Pour son deuxième long-métrage, le réalisateur indien Aditya Suhas
Jambhale aborde pour la seconde fois les troubles qui agitent le
Cachemire depuis 1947. Tandis qu'un maharaja hindou choisit à
l'époque de rattacher le territoire à l’Inde alors que le
Pakistan et la Chine le revendiquent, une guerre indo-pakistanaise
éclate. Divisé entre les trois pays, le Cachemire est représenté
par différentes factions. D'un côté, l'armée indienne. Et de
l'autre, des groupes séparatistes qui réclament l'indépendance
ainsi que des groupes islamistes lourdement armés et soutenus par le
Pakistan. Dans les années 90, une insurrection armée prend le
pouvoir sur les autorités indiennes officielles tandis que de
nombreux Pandits kashmiris partent en exode face à la menace d'être
assassinés. En 2019, c'est carrément l'Autonomie
Spéciale du Jammu-et-Cachemire qui est
remise en question et qui jusque là reconnaissait le droit à cet
ancien État du nord de l'Inde d'avoir sa propre constitution, une
large autonomie financière, un drapeau régional et permettait
notamment à ses résidents permanents d'acheter et de posséder des
terres, de bénéficier d'aides spécifiques ou d'occuper des emplois
publics. Et même si certains aspects des troubles qui agitent le
Cachemire ne sont pas tous clairement définis à travers cet étrange
film hybride qu'est aujourd'hui Baramulla,
l’œuvre réalisée et scénarisée par Aditya Suhas Jambhale
(soutenu à l'écriture par Aditya Dhar) aborde le conflit sous
l'angle du combat mené par les autorités indiennes officielles à
travers notamment le personnage du DSP Ridwaan
Shafi Sayyed
(l'acteur Manav Kaul) nouvellement affecté à Baramulla, une petite
ville appartenant au district du même nom rattaché au territoire du
Jammu-et-Cachemire. Chargé d'enquêter sur de mystérieuses
disparitions d'enfants, il s'installe avec son épouse Gulnaar
(Bhasha Sumbli) et leurs deux enfants, Norrie (Arista Mehta) et Ayaan
(Singh Rohaan) dans une grande demeure qui va se révéler être
lourdement chargée par un passif dramatique qui sera au cœur de ce
récit qui mêle donc histoire politico-religieuse et fantastique.

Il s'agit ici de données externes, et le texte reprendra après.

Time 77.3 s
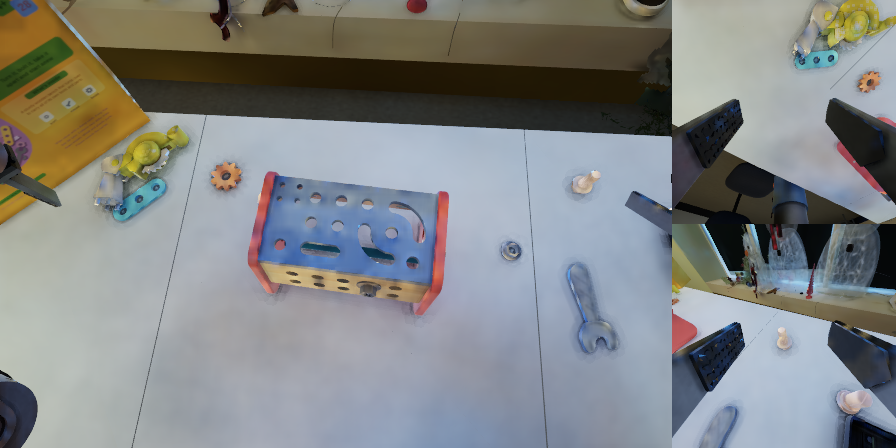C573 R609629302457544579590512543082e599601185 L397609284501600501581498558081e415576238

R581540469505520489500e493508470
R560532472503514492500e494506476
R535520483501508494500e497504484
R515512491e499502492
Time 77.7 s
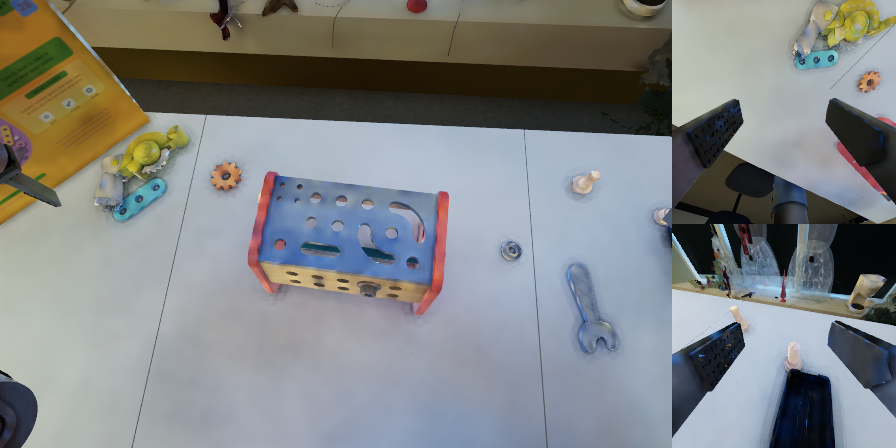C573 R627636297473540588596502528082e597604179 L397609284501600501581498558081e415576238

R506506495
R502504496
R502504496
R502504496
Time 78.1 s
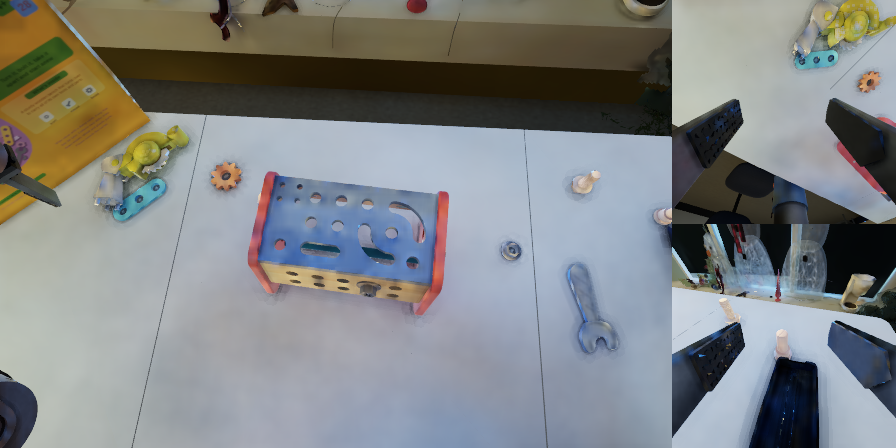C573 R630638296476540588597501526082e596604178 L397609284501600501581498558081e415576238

L'occasion pour Aditya Suhas Jambhale de traiter de l'état du pays à
travers une enquête policière plus ou moins complexe du fait
qu'elle s'inscrive dans un méli-mélo de sous-intrigues qu'il va
falloir rapidement démêler pour que chaque segment s'éclaircisse...
Traités
indépendamment les uns des autres, les thèmes sont nets et précis.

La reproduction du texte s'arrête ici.